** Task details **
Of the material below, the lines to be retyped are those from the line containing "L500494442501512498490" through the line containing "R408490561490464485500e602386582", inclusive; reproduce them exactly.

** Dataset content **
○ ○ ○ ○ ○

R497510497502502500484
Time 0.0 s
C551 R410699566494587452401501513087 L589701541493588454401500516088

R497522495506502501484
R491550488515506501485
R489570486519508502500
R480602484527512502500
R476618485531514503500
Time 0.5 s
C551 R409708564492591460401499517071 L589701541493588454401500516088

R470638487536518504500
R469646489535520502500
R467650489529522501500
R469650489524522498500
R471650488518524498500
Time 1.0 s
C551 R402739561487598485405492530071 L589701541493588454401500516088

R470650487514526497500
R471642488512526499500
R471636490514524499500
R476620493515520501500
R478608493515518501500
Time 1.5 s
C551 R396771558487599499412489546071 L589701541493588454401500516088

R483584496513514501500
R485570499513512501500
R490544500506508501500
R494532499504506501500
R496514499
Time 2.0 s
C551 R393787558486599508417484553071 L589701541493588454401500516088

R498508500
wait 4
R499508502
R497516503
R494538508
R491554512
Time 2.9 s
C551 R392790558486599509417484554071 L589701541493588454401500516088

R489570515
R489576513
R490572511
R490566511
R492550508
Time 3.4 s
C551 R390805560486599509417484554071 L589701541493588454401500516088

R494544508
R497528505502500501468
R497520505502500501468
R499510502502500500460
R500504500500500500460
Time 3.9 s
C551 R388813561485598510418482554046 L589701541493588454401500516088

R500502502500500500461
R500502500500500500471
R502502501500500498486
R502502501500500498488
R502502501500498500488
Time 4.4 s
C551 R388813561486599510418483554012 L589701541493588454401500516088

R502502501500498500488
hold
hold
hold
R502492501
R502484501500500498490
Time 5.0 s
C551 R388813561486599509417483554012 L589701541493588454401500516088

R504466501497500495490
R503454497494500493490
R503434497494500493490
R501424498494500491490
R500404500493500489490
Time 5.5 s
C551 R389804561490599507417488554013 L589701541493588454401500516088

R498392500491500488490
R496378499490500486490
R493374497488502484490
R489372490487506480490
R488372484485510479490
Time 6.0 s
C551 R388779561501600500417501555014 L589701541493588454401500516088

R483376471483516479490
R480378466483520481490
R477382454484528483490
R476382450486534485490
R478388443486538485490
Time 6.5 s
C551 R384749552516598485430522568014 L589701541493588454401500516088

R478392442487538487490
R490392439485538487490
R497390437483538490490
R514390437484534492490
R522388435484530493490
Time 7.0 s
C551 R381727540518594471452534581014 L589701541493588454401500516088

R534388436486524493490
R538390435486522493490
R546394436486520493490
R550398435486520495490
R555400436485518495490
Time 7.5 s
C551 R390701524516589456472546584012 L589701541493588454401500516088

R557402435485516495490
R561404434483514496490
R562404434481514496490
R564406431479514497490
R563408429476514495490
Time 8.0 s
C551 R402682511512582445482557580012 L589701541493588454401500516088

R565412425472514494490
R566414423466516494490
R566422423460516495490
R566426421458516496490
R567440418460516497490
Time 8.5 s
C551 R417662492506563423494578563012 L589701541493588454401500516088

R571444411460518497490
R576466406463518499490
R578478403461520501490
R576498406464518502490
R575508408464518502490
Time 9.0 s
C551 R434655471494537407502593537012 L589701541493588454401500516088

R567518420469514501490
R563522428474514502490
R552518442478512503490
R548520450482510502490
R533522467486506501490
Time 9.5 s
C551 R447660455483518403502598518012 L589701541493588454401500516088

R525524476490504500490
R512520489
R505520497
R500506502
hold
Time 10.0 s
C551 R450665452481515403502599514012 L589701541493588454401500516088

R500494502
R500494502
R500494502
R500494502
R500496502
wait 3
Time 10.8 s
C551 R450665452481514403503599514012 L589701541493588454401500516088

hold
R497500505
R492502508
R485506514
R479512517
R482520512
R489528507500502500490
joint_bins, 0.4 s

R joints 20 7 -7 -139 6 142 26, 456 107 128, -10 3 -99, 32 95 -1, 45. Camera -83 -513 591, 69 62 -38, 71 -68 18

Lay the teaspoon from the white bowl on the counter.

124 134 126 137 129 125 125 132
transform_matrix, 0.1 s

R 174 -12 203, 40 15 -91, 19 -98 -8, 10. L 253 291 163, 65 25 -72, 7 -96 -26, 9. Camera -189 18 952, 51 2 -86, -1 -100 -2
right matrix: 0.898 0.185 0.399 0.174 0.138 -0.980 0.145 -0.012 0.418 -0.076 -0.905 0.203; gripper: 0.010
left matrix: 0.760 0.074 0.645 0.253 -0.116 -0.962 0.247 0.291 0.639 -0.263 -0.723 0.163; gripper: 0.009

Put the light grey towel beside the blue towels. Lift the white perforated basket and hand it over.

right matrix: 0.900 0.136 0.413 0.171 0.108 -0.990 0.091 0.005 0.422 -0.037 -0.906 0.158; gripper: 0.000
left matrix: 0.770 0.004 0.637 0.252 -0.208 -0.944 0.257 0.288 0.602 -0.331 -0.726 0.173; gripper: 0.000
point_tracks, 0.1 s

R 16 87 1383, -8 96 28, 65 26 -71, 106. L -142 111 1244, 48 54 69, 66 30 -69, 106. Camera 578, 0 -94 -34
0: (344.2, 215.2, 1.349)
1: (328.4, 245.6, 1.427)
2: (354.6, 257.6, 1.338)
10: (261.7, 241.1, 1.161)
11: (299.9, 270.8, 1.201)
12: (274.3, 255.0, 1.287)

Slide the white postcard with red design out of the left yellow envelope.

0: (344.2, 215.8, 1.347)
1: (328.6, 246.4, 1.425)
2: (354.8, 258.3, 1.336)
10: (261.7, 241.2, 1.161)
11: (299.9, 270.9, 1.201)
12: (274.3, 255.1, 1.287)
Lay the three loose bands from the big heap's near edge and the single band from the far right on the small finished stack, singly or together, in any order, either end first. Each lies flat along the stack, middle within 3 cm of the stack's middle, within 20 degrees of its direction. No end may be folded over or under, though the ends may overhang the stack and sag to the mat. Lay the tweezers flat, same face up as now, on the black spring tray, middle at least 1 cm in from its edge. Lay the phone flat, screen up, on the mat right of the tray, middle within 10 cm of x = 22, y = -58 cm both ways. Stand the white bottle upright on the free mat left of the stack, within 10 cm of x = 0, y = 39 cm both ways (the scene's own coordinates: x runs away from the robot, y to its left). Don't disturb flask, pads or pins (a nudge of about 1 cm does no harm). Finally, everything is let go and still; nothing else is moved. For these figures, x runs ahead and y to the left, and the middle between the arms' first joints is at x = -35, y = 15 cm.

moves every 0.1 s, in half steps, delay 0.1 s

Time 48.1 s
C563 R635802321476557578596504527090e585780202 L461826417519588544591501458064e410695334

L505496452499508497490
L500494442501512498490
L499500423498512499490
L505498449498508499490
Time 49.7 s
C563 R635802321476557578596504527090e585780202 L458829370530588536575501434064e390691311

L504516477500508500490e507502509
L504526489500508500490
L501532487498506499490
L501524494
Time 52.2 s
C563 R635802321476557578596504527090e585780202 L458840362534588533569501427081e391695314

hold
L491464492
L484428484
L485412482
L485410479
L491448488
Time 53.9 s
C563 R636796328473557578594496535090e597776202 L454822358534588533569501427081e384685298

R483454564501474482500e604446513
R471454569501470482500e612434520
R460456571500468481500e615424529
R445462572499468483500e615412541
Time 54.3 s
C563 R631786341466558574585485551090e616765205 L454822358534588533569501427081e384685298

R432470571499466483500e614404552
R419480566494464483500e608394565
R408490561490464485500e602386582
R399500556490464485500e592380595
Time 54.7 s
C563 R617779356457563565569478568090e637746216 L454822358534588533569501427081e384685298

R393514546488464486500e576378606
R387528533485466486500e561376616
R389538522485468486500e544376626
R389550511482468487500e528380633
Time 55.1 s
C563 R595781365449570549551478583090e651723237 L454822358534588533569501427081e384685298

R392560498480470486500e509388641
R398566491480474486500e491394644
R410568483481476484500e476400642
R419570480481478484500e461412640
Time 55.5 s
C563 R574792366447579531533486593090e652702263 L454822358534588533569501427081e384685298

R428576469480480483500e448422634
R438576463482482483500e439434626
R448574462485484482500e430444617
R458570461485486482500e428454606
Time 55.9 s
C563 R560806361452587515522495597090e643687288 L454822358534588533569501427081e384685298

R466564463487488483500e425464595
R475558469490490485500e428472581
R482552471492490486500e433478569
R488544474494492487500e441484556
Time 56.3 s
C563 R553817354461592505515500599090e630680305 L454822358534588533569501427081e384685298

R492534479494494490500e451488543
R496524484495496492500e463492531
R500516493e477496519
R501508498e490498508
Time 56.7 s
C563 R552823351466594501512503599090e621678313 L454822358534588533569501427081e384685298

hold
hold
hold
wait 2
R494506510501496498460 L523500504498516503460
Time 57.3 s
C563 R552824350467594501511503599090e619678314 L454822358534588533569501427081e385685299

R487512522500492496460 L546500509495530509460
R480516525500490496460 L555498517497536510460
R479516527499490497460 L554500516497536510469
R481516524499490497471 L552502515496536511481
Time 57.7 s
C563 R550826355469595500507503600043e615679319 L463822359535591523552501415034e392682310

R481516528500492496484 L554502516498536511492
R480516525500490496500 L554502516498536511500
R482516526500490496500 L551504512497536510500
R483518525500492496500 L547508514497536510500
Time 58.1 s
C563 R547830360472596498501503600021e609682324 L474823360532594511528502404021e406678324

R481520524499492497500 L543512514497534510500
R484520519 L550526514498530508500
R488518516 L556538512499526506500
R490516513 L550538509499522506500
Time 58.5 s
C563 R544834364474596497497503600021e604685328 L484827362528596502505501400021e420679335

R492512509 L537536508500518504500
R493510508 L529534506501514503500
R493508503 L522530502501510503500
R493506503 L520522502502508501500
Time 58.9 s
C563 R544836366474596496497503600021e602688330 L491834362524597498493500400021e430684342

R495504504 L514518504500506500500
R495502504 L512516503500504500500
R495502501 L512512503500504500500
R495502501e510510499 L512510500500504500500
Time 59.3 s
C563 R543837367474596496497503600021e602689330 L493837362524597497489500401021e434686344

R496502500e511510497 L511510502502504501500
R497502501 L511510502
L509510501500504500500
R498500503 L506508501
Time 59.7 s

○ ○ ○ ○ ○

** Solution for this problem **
L500494442501512498490
L499500423498512499490
L505498449498508499490
Time 49.7 s
C563 R635802321476557578596504527090e585780202 L458829370530588536575501434064e390691311

L504516477500508500490e507502509
L504526489500508500490
L501532487498506499490
L501524494
Time 52.2 s
C563 R635802321476557578596504527090e585780202 L458840362534588533569501427081e391695314

hold
L491464492
L484428484
L485412482
L485410479
L491448488
Time 53.9 s
C563 R636796328473557578594496535090e597776202 L454822358534588533569501427081e384685298

R483454564501474482500e604446513
R471454569501470482500e612434520
R460456571500468481500e615424529
R445462572499468483500e615412541
Time 54.3 s
C563 R631786341466558574585485551090e616765205 L454822358534588533569501427081e384685298

R432470571499466483500e614404552
R419480566494464483500e608394565
R408490561490464485500e602386582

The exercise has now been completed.